PERFUSION MRI CHANGES DURING STATUS EPILEPTICUS IN THE RAT PILOCARPINE MODEL
Abstract number :
3.115
Submission category :
1. Translational Research
Year :
2009
Submission ID :
10209
Source :
www.aesnet.org
Presentation date :
12/4/2009 12:00:00 AM
Published date :
Aug 26, 2009, 08:12 AM
Authors :
M. Choy, M. Lythgoe, J. Wells, E. Proctor, D. Thomas, D. Gadian and Rod Scott
Rationale: There is a known relationship between convulsive status epilepticus (SE) and hippocampal injury, although the precise causes of hippocampal vulnerability remain uncertain, potential mechanisms include excitotoxicity and ischaemia.

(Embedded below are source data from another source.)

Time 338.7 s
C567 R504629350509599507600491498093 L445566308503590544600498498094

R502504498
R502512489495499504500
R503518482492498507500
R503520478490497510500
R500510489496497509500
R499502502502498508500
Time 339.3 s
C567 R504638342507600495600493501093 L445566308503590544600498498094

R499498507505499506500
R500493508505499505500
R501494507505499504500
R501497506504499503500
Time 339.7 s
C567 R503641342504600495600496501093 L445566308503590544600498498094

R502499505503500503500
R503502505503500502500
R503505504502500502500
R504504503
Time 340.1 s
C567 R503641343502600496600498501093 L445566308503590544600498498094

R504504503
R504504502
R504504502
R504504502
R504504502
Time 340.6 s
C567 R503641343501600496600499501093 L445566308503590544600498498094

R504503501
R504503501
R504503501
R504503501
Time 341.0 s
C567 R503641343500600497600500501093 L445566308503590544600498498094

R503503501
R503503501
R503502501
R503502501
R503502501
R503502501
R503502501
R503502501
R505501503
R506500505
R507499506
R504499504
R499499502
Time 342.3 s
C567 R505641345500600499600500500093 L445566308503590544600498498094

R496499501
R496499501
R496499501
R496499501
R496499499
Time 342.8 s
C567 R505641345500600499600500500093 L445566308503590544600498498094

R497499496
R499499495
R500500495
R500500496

It is hypothesised that during the early phase of seizures, CBF increases in the cortex to meet energy demand, but it remains uncertain whether these compensatory mechanisms occur in the hippocampus. Therefore we used perfusion MRI to investigate CBF changes following pilocarpine-induced SE in the fentanyl/medetomidine anaesthetised rat. Methods: Thirteen adult Sprague-Dawley rats were anaesthetised with fentanyl/medetomidine, and placed on a specially modified animal holder to reduce the effects of seizures-associated motion. Arterial spin labelling perfusion imaging was performed contiguously for up to 3 hours. Methylscopolamine i.p. (1mg/kg) was given to reduce mortality. Either pilocarpine (375mg/kg) (n=7) for induction of SE or saline (n=6) was administered. Diazepam (10mg/kg) was administered i.p. 90 min after the onset of SE. Results: We have demonstrated that there are time-dependent differences between the regional CBF responses in the cortex and the hippocampus during pilocarpine-induced SE. More specifically, while increases in cortical CBF were observed during the early stages of SE, only a limited CBF change was seen in the hippocampus. The subsequent lack of difference between the two regions during the later stages of SE may reflect the hypothesised local failure of the vascular system due to persistent seizure activity. Conclusions: These data support the hypothesis that during SE a relative ischaemia may contribute to the selective vulnerability in the hippocampus.